La question d’un urbanisme palestinien véritablement autonome occupe le dernier chapitre de l’ouvrage (chapitre 4). Puisque Jérusalem a été exclu du champ de compétences de l’Autorité palestinienne par les accords d’Oslo (1994), cette autonomie ne peut se construire que par les marges. La première marge de manœuvre concerne la préservation du patrimoine architectural ancien, grâce notamment au classement de la vieille ville au patrimoine mondial de l’UNESCO en 1981, et grâce également au fait que plus des deux tiers des propriétés foncières de la vieille ville relèvent de fondations pieuses musulmanes (waqf), en principe inaliénables. Des associations palestiniennes locales (comme Riwaq) ou internationales (comme la Welfare Association, basée à Genève), agissant en tant qu’ONG, tentent de mettre en œuvre un « plan de revitalisation de la vieille ville » visant à réhabiliter les logements et à encourager le maintien des activités commerciales palestiniennes, non sans un certain succès.
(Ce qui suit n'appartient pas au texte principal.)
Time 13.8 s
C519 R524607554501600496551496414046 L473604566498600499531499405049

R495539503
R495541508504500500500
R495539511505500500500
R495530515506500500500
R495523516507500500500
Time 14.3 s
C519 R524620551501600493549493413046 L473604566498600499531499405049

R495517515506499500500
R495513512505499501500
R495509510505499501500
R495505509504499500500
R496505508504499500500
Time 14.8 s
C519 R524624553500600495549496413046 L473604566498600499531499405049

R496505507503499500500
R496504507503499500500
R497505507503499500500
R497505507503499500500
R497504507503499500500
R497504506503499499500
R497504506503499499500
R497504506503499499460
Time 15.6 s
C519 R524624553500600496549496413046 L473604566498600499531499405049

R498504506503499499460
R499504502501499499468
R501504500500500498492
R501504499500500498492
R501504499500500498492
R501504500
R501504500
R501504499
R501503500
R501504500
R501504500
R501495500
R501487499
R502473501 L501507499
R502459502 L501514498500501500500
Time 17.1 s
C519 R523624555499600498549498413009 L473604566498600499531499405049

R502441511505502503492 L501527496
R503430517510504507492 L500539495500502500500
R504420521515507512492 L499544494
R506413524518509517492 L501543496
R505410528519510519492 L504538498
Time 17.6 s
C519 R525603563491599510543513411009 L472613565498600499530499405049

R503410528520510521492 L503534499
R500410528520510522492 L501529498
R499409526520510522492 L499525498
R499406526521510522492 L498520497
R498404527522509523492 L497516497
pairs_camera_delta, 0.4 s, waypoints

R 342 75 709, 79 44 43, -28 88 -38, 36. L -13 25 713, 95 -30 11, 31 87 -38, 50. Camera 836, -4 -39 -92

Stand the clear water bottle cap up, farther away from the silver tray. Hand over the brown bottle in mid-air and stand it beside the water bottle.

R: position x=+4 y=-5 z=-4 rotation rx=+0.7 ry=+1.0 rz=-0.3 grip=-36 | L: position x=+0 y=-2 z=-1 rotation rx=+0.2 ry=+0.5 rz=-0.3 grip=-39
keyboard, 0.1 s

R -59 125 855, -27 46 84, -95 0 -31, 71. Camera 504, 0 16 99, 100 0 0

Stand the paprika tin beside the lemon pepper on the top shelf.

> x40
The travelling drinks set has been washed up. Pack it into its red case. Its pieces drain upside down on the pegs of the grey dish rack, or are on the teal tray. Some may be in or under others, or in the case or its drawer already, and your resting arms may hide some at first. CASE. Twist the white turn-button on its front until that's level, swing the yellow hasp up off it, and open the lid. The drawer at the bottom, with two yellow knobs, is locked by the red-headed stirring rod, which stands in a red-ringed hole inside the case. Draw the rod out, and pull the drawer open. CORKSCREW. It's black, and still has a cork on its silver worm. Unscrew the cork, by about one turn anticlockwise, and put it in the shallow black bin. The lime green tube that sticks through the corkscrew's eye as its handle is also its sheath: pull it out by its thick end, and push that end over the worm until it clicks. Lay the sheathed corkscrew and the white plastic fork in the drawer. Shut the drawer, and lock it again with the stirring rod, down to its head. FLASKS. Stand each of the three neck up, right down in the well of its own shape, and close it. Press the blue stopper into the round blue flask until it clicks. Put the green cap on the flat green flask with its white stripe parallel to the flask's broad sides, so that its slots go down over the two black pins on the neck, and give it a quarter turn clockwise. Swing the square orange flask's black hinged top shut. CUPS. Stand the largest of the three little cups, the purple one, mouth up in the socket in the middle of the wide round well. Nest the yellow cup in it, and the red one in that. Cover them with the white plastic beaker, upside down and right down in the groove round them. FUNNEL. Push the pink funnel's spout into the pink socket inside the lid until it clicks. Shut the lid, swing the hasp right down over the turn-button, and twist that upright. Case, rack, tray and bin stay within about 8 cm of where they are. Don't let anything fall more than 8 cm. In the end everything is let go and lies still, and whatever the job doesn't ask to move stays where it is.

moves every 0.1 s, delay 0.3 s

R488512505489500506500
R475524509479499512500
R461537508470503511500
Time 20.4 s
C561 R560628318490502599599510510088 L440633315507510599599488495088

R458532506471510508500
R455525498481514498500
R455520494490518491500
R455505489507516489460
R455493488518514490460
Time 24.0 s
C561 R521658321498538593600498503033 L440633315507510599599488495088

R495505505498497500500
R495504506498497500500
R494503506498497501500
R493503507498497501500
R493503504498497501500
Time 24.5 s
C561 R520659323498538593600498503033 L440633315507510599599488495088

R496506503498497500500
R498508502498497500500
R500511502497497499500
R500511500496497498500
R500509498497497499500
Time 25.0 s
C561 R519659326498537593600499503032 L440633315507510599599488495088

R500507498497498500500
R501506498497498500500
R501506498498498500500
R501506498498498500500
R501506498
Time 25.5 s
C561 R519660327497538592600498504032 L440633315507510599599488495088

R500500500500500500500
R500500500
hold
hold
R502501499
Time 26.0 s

En dehors de la vieille ville, c’est le CPL (Conseil palestinien du logement) qui tente de promouvoir des projets de logements sociaux pour les résidents palestiniens, quitte à les transférer ensuite au waqf islamique pour garantir que les propriétés resteront inaliénables et indivisibles. Car au-delà de la question du logement, c’est bien celle de la propriété foncière qui pose problème : la Maison d’Orient (jusqu’à sa fermeture par Israël en 2001) puis le Centre de recherche foncière aujourd’hui ont cherché à élaborer un registre cadastral palestinien qui puisse s’affranchir du cadastre israélien. Mais la position des bailleurs internationaux (ONU, PNUD, USAID…), qui ont tendance à se conformer de facto aux stratégies territoriales israéliennes pour garantir la faisabilité et la pérennité de leurs projets, rend cette tentative d’autonomisation toujours incertaine et fragile.
Au total, Irène Salenson conduit son lecteur à s’interroger sur le poids relatif du conflit israélo-palestinien au sein des évolutions en cours, qui conjuguent également l’amplification des tensions sociales internes aux deux sociétés et l’importation des modèles transnationaux. Dans sa conclusion, elle souligne que c’est bien le conflit qui occupe une position de centralité dans les dynamiques urbaines actuelles, mais que cette centralité n’est pas exclusive d’autres causalités : dans le contexte d’un conflit durable et dissymétrique, les stratégies des acteurs sont souvent contradictoires, variables, attentistes, fatalistes, voire contre-productives, comme si la complexité de la situation – son imprévisibilité, surtout – conduisait d’abord à une forme d’enlisement.
Irène Salenson, Jérusalem : bâtir deux villes en une, Paris, Éditions de l’Aube, 2014.